今年も、大々的ではないものの日本でもイースターエッグなどの装飾を見かけますね。
昨年のイースターは3月27日だったのですが、今年のイースターは4月16日です。
どうして、日にちに大きな開きがあるのかと言いますと、
古の時代に開かれた会議で、
イースターは、春分の日以降、最初にくる満月から数えて1番めの日曜日にしよう、
と決められたのです。
このルールに基づいて日付が決められているため、
日付は毎年変わり、前年と比べた時に、1か月近くずれることもあるのです。
イースターがどのようなお祭りなのかは過去にお話させていただきましたので、
今回はイースターの時に食べる「クグロフ」のお話を少し、と思っております。
※イースターについては過去記事をどうぞ:イースターって、どのようなお祭り
クグロフというのは、このようなものなのですが、
名前は知らなかったけれど、「これなら見たことある」、「食べたことがある」、
という方もいらっしゃるのではないでしょうか。
ですが、クグロフはとても歴史のある食べ物で、その発祥も様々な説があるのです。
大きく分けて2つのタイプのクグロフがあるのですが、
あなたが召し上がったことがあるクグロフは、どちらのタイプのものでしょうか。
そして、あなたの好みのクグロフはどちらでしょうか。
まず、ドイツとの国境近くにあるフランスのアルザス地方が発祥だと言われているクグロフは、
イースト菌を使用して生地を発酵させてあります。
型の底にはアーモンドを、中にはレーズンを仕込み、
仕上げに真っ白な粉砂糖が振りかけてあります。
材料や作る手順を見ると、お菓子というよりはパンでブリオッシュ生地のようなタイプのものです。

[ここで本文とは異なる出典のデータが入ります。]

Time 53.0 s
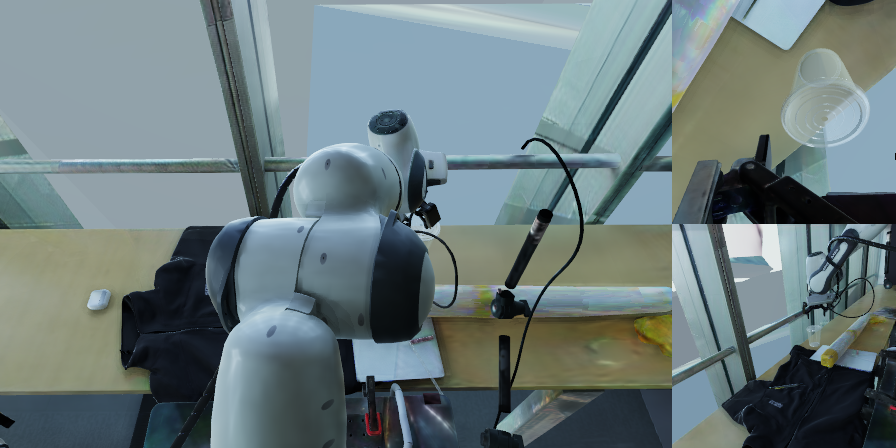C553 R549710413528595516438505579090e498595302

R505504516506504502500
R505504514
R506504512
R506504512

もうひとつは、現在のチェコの西部・中部地方辺りのボヘミア地方が発祥だと言われているクグロフ。
こちらは、バターケーキに似た材料や手順で作られており、
パンというよりは、帽子や王冠の形をしたパウンドケーキのようなタイプです。
そして、このクグロフは2つのタイプに分かれているだけではありません。
発祥に関しても諸説あるのです。
そのひとつが、クグロフは、あのマリー・アントワネットもお気に入りだったこともあり、
彼女がオーストリアからフランスへ持ち込んだという説。
よく耳にするのは、このマリー・アントワネット説のような印象があるのですが、
もうひとつ、マリー・アントワネットがフランスに持ち込む以前に、
キリストの誕生を祝った東方の三博士(占星術師とも)が、
一宿一飯の恩義のお礼として焼いたものだ、という説があるといいます。
三博士(占星術師とも)の説があるからでしょうか、
クグロフは、イースターに限らず、クリスマスやお誕生日、結婚式など、
おもてなしのシーンやお祝いのシーンなど様々なにも準備されます。
※三博士は、こちらの過去記事にも登場しています。ご興味ありましたらこちらもどうぞ
:オトナの知識|クリスマスツリーのてっぺんに飾られている星の名前とは?てっぺんの星が持つエピソードとは?
このような背景があるクグロフですので、
皆さんも「パン屋さんで見かけるあれね」と思われた方と、
「ケーキ屋さんで見かけるあれね」と思われた方といらっしゃるのではないでしょうか。
もし、どちらか片方しか召し上がったことがないようであれば、
今年は、もう片方のクグロフを味わってみてはいかがでしょうか。
私は、ヨーロッパ滞在中にパウンドケーキタイプをよく口にしていたせいか、
クグロフを購入するときにはつい焼き菓子タイプに手が伸びてしまうのですが、
今年はフワッとしたパンタイプを楽しんでみようかと思っております。
他にもヨーロッパでは、「アニョパスカル」という名の
羊を模ったビスキュイ生地のお菓子もあるのですが、
こちらのお話は、また機会がありましたら……。
イースターは春をお祝いするお祭りです。
今年も春を思いっきり感じて、楽しんでくださいませ。